Although police are investigating Kyair’s death, a family member told local outlet ABC6 that it was an accident caused by an eating problem.
Kason Thomas, just five months old, was found on December 22. He is being held in the arms of an Indianapolis police officer.
Donatos Pizza staff members told Columbus Police that 24-year-old Nalah Jackson (pictured) left the restaurant when Barnett entered. She appeared in court last week for her kidnapping, but she did not plead guilty.
The disappearance of Kyai and Kason triggered a statewide Amber Alert and garnered national attention.
The two babies were taken from their mother’s stopped car at around 9:45 p.m.

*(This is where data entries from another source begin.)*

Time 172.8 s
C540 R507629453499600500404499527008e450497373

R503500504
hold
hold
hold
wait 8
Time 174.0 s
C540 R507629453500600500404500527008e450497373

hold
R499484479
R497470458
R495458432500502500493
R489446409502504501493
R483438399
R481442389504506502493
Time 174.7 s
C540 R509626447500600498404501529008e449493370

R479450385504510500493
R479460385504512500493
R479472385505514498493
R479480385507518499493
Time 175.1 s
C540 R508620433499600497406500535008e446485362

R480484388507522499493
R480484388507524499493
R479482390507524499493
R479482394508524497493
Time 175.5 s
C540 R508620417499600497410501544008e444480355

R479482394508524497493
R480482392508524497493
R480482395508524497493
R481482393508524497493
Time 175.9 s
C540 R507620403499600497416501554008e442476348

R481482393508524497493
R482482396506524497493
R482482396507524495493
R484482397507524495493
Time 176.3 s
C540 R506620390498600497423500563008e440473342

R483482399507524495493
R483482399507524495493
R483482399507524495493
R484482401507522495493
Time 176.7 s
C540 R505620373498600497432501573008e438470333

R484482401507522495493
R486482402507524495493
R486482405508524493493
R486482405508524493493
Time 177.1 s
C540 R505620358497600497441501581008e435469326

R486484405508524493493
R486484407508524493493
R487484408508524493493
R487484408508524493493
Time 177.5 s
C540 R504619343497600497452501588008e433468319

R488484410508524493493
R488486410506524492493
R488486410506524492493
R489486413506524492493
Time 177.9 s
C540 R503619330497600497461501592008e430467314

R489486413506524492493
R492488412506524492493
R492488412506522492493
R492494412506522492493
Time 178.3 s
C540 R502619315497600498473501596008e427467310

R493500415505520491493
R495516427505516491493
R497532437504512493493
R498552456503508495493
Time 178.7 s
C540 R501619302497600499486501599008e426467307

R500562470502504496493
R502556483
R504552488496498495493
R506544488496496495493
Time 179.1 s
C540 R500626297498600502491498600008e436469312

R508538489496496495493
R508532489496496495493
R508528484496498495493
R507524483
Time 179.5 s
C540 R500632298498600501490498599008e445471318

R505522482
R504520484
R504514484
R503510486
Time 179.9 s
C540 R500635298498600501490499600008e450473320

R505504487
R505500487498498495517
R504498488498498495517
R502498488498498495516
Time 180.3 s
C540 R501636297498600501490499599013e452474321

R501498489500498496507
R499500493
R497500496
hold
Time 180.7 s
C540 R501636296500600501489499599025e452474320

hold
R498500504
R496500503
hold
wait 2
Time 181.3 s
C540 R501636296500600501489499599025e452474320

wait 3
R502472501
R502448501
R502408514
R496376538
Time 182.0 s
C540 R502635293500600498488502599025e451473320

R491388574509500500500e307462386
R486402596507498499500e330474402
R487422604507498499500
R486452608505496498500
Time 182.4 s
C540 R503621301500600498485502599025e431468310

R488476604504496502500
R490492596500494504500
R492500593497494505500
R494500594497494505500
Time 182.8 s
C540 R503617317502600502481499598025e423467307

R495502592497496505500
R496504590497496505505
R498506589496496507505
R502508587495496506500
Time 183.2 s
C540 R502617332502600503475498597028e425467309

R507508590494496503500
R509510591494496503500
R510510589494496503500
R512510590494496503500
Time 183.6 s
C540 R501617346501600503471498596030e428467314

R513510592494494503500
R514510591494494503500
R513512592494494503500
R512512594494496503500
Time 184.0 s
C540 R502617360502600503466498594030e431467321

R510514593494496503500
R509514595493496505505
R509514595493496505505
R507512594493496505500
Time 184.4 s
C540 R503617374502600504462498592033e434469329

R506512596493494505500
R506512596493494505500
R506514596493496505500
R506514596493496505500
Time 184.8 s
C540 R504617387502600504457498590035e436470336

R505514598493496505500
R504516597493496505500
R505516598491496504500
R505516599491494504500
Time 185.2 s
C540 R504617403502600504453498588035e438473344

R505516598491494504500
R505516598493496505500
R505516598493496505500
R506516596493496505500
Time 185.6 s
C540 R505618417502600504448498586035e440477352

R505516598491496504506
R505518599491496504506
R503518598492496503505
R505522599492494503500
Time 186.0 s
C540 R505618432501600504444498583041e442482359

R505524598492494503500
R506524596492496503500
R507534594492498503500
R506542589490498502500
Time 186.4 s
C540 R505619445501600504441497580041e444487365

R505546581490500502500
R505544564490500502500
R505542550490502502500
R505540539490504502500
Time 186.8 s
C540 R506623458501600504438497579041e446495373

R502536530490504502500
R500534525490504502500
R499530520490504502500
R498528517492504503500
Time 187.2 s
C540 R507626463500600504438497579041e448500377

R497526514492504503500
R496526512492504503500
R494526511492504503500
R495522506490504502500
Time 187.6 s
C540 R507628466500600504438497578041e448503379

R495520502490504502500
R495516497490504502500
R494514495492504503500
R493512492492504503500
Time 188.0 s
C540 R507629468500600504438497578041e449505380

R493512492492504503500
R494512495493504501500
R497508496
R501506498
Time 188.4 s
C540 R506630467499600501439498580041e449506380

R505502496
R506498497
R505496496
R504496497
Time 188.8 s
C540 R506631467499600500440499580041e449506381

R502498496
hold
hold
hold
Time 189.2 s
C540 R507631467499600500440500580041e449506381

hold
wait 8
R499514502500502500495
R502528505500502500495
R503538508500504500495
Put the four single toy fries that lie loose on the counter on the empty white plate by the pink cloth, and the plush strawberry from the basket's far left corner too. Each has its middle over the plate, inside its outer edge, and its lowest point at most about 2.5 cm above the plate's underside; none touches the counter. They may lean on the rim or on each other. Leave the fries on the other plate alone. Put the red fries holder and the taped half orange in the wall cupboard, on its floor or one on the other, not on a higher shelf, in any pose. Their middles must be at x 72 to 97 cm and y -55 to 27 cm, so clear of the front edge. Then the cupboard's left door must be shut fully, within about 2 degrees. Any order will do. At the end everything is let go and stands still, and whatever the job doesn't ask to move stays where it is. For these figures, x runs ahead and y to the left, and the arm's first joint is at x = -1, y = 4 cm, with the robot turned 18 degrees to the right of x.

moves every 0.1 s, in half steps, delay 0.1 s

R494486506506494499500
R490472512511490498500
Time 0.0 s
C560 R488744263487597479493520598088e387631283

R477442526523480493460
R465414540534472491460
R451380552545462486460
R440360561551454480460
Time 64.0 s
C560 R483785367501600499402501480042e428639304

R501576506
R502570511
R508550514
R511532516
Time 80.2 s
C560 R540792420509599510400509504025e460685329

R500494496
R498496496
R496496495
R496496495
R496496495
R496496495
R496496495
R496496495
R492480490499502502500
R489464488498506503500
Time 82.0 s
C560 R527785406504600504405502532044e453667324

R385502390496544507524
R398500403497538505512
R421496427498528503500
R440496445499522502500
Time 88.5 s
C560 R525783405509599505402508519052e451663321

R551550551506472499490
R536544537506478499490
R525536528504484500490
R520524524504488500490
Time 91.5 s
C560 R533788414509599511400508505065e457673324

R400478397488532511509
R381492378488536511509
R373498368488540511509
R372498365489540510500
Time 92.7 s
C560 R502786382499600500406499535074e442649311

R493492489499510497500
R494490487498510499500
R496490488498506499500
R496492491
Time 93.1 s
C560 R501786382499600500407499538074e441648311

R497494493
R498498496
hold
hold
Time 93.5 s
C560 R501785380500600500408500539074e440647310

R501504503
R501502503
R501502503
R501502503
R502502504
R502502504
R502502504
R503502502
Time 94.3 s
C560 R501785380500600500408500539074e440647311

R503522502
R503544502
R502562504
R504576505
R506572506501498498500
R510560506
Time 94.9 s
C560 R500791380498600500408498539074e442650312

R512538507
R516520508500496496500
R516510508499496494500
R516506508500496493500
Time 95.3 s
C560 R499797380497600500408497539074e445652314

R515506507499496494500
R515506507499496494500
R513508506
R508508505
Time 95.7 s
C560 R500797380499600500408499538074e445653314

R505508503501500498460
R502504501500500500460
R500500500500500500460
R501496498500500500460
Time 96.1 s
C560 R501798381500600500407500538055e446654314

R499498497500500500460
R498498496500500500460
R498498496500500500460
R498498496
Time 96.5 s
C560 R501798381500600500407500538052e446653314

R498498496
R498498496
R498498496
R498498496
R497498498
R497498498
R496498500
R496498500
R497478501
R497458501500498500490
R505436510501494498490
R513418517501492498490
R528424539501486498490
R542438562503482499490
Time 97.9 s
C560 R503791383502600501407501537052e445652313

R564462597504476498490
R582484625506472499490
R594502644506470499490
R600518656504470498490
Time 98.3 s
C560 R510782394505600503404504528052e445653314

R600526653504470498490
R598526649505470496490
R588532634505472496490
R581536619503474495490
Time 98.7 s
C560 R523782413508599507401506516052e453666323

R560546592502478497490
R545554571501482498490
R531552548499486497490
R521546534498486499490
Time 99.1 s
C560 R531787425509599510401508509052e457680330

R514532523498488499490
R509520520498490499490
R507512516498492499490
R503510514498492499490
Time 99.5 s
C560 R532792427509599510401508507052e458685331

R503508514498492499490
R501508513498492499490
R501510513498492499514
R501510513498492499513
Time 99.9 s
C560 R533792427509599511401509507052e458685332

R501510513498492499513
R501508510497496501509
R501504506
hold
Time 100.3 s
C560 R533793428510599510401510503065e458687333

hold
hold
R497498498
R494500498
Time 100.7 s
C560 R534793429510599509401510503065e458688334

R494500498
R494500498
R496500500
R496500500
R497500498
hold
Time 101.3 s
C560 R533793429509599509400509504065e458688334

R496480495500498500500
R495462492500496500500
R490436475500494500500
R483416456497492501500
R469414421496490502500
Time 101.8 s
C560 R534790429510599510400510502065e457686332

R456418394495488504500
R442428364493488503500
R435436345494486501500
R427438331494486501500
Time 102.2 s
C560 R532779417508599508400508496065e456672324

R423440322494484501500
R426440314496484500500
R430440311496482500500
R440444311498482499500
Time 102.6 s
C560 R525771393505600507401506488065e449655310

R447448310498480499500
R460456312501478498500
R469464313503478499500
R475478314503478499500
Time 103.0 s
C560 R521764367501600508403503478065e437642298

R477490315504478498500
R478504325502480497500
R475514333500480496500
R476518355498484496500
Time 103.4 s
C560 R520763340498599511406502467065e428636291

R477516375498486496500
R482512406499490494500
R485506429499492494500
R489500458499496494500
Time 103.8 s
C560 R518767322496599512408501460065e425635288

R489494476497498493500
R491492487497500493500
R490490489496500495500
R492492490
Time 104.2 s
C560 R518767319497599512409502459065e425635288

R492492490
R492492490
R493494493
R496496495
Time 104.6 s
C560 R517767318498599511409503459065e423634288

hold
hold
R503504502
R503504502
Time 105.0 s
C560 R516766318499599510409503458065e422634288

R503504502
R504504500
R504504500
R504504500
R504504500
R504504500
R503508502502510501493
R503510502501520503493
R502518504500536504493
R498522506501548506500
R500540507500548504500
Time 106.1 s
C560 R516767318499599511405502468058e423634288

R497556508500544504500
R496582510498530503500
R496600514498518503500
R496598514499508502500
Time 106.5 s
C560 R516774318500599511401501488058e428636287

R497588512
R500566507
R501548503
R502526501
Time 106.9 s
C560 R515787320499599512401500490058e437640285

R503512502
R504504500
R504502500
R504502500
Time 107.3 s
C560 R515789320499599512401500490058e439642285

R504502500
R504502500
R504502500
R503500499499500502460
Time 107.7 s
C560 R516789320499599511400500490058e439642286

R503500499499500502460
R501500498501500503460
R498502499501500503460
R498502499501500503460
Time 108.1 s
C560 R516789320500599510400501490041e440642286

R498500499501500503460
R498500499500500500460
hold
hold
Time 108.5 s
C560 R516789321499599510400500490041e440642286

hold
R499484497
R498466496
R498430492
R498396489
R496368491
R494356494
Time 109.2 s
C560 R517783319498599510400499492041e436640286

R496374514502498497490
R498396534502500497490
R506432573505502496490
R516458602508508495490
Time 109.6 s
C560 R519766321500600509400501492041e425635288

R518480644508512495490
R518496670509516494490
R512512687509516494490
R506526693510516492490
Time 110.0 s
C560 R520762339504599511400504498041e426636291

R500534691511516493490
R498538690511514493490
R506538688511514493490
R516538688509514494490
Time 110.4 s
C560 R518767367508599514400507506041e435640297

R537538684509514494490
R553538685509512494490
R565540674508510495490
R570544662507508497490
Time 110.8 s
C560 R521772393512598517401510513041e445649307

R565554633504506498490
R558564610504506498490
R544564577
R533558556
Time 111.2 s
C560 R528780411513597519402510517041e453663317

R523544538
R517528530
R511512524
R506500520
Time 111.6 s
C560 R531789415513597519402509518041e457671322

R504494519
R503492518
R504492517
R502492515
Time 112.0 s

Dec. 19 when she walked into Donatos Pizza in Columbus to pick up a Door Dash order.
When he turned around, his car was missing, police said.
In a 911 call, Barnett can be heard telling dispatchers, “Someone just stole my car and my babies are in there.”
“I was right here and all I was doing was grabbing this pizza. I was right here, I didn’t even go into the building,” she said.
The alleged kidnapper of both babies, Naleh Jackson, 24, who is also a known child molester, was arrested Thursday. She has been charged with two counts of kidnapping.
Wilhelmina Barnett pictured with her twin sons
Kyair was found early December 20 in the parking lot of the Dayton International Airport after the Amber Alert. Someone found the child in a car seat between cars.
After the second child, Kason, was found Dec. 22 outside another Papa John’s pizzeria, 24-year-old Naleh Jackson was arrested on kidnapping charges. She was not with the baby when she was arrested.
She was charged with two counts of federal kidnapping of a child and appeared in federal court in Columbus last week but pleaded no guilty.
Employees at the original pizzeria in Columbus said a homeless person, now understood to be Jackson, was inside the restaurant but left when Barnett entered, Columbus Police Chief Elaine Bryant said.
Jackson has a criminal record and had been accused of abusing her own son. In June 2021, she pleaded guilty to child endangerment after her 11-month-old son fell down a ladder. reported the Columbus Dispatch.
She was then sentenced to 13 days in prison and placed on two years’ probation.
In September 2021, Jackson went to the National Youth Advocacy Center for a supervised visit with her children, but ran away and stopped a stranger’s car, police said.